Based on these results, we note the following points:

  • The combination of MFCC_E_D_A type gives the best recognition accuracy with 92.50 %. However, this combination of 39 parameters requires more resources and computing time. By combining WCC_D_A against type 21 parameters (or 18 parameters in the case of level 5) provides a more compact representation relative to that MFCC_E_D_A or MFCC_D_A (36 parameters), requiring less time and computing resources. Thus, the combination WCC_D_A provides a good compromise in terms of accuracy and computational resources.

5 Conclusion

Our study is to apply the Mel-Scale Frequency Cepstral Coefficients (MFCC) in the acoustic analysis of speech signal to an ASR task.

To accomplish this task and to evaluate the acoustic analysis, we built a reference ASR system based on HMM models. Acoustic analysis of this reference system is based on the extraction of MFCC parameters. This system is built under the platform HTK and evaluated on the basis of OLLO database.
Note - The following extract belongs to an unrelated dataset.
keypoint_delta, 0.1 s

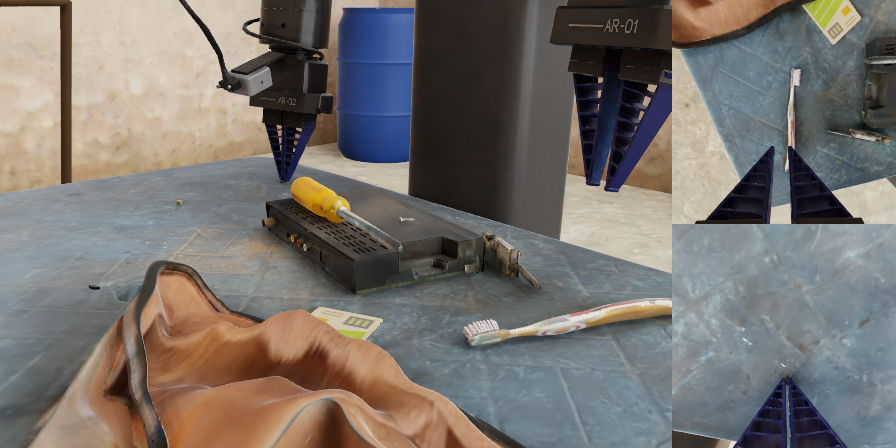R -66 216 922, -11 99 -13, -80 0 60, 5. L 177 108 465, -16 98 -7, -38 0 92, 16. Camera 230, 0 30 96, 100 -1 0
The construction of the reference system calls for the type of acoustic parameters and the number of Gaussian components for each active state HMM. To this end, we conducted various experiments to determine these two parameters. The results showed us that the most relevant acoustic parameters are MFCC_E_D_A coefficients.

The results also showed that the choice of 25 Gaussian components provides a good compromise between recognition accuracy and computation time. In the present work, After a comparative study between the acoustic analysis based on the MFCC parameters, we found that the best parameters leading to good recognition accuracy are MFCC_E_D_A coefficients. However, the representation of the latter requires a dimension (39 parameters) larger than that based on the parameters.